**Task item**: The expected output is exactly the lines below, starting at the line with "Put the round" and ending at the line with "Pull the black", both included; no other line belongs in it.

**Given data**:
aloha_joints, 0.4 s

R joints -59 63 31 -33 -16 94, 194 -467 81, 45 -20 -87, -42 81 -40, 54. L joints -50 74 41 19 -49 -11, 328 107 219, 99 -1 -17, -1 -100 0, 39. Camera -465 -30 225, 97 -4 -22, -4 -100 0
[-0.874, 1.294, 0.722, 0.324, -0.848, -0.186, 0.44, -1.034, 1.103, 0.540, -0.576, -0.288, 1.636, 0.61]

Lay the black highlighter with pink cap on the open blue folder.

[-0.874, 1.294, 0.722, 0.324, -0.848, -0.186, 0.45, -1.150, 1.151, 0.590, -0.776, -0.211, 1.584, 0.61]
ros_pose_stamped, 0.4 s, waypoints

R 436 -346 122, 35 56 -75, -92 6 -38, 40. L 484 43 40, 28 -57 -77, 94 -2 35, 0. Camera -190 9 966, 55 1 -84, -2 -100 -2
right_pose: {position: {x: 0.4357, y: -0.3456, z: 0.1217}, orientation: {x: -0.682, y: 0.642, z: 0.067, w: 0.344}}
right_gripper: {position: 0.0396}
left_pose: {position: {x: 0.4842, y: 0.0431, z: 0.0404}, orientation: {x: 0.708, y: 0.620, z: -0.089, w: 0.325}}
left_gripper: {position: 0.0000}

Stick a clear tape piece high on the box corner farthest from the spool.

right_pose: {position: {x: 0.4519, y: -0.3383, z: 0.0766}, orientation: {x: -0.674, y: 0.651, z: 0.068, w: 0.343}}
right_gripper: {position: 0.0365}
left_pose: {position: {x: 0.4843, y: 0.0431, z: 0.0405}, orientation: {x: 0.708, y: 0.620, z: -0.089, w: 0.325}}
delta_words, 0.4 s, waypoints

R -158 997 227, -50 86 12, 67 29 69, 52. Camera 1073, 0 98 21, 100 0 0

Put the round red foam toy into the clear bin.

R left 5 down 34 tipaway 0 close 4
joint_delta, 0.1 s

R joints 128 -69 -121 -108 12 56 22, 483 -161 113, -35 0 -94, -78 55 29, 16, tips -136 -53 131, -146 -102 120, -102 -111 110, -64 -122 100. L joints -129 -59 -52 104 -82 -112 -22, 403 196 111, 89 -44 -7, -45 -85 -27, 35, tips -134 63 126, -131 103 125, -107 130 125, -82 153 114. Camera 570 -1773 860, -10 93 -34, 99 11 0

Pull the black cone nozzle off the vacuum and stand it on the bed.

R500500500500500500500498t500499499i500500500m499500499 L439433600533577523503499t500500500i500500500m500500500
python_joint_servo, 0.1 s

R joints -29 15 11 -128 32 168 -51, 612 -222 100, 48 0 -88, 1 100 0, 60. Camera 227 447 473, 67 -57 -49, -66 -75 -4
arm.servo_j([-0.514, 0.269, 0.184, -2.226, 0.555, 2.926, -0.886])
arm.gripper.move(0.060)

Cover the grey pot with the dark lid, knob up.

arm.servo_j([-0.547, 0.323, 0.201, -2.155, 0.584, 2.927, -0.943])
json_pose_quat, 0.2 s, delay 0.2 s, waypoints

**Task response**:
Put the round red foam toy into the clear bin.

R left 5 down 34 tipaway 0 close 4
joint_delta, 0.1 s

R joints 128 -69 -121 -108 12 56 22, 483 -161 113, -35 0 -94, -78 55 29, 16, tips -136 -53 131, -146 -102 120, -102 -111 110, -64 -122 100. L joints -129 -59 -52 104 -82 -112 -22, 403 196 111, 89 -44 -7, -45 -85 -27, 35, tips -134 63 126, -131 103 125, -107 130 125, -82 153 114. Camera 570 -1773 860, -10 93 -34, 99 11 0

Pull the black cone nozzle off the vacuum and stand it on the bed.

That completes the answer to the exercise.